The embodiment of the invention discloses a kind of programmable gate array chips, comprising: dynamic random memory module, logic module;Wherein, the dynamic random memory module includes the first substrate and the first metallic conductor for being set on first substrate;The logic module includes the second substrate and the second metallic conductor for being set on second substrate;First substrate of the dynamic random memory module and the second substrate attaching of the logic module are arranged, and the first metallic conductor of the dynamic random memory module and the conducting of the second metallic conductor of the logic module;The dynamic random memory module, for the access to be formed and logic module progress data interaction to be connected by first metallic conductor and second metallic conductor.The embodiment of the present invention also discloses a kind of data interactive method simultaneously.

Description

A kind of field programmable gate array chip and data interactive method
Technical field
The present invention relates to technical field of integrated circuits more particularly to a kind of field programmable gate array chip and data Exchange method.
Background technique
Field programmable gate array (Field-Programmable Gate Array, FPGA), is a kind of Programmable Part, designer can be realized quickly exploitation, be imitated by the connection structure and logic inside software tool change, configuration device True and test.

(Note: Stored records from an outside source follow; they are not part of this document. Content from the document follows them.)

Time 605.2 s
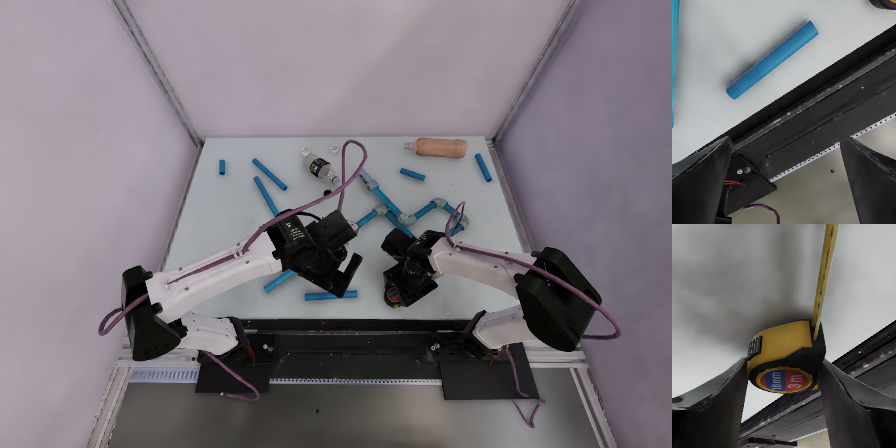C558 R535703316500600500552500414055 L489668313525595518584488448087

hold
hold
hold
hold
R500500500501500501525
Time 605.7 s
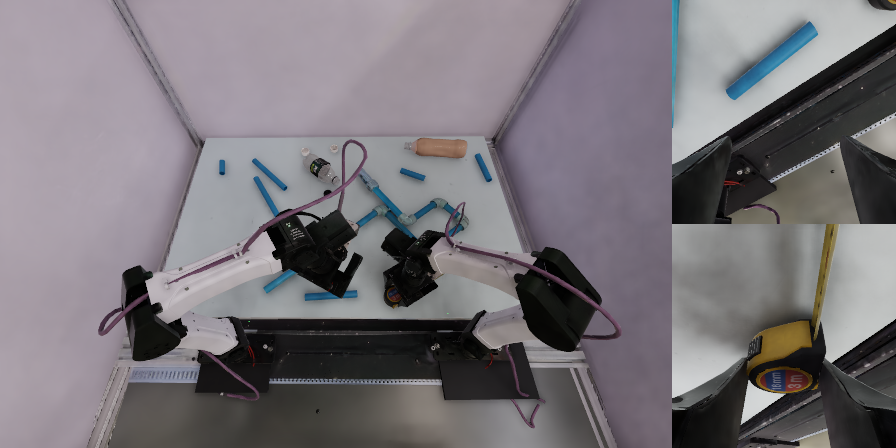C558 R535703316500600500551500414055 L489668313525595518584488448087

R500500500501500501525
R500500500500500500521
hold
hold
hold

In practical applications, traditional fpga chip is normally based on Static RAM (Static Random- Access Memory, SRAM) structure.The basic structure of fpga chip based on SRAM memory as shown in Figure 1 is by 7 Divide and constitute, is respectively as follows: programmable input-output unit (Input Output Block, IOB), basic programmable logic cells It is (Configurable Logic Block, CLB), Clock management module (Digital Clock Manager, DCM), embedded RAM, interconnection resource abundant, embedded bottom functional unit (not shown) and embedded application specific hardware modules (are not shown in figure Out).Wherein, embedded RAM is SRAM.
In practical applications, the metal-oxide-semiconductor as used in the SRAM element in insertion FPGA is relatively more, so that fpga chip Area occupied it is relatively large, integrated level is low.Also, the limited storage space of included SRAM inside FPGA, as progress great Rong When measuring data storage, existing fpga chip is unable to satisfy system design considerations, needs FPGA combining completion with external RAM The storage of Large Volume Data, therefore, data transmission need to consume a large amount of time, and the speed of data processing is slower.
Summary of the invention
In order to solve the above technical problems, an embodiment of the present invention is intended to provide a kind of fpga chip and data interactive methods.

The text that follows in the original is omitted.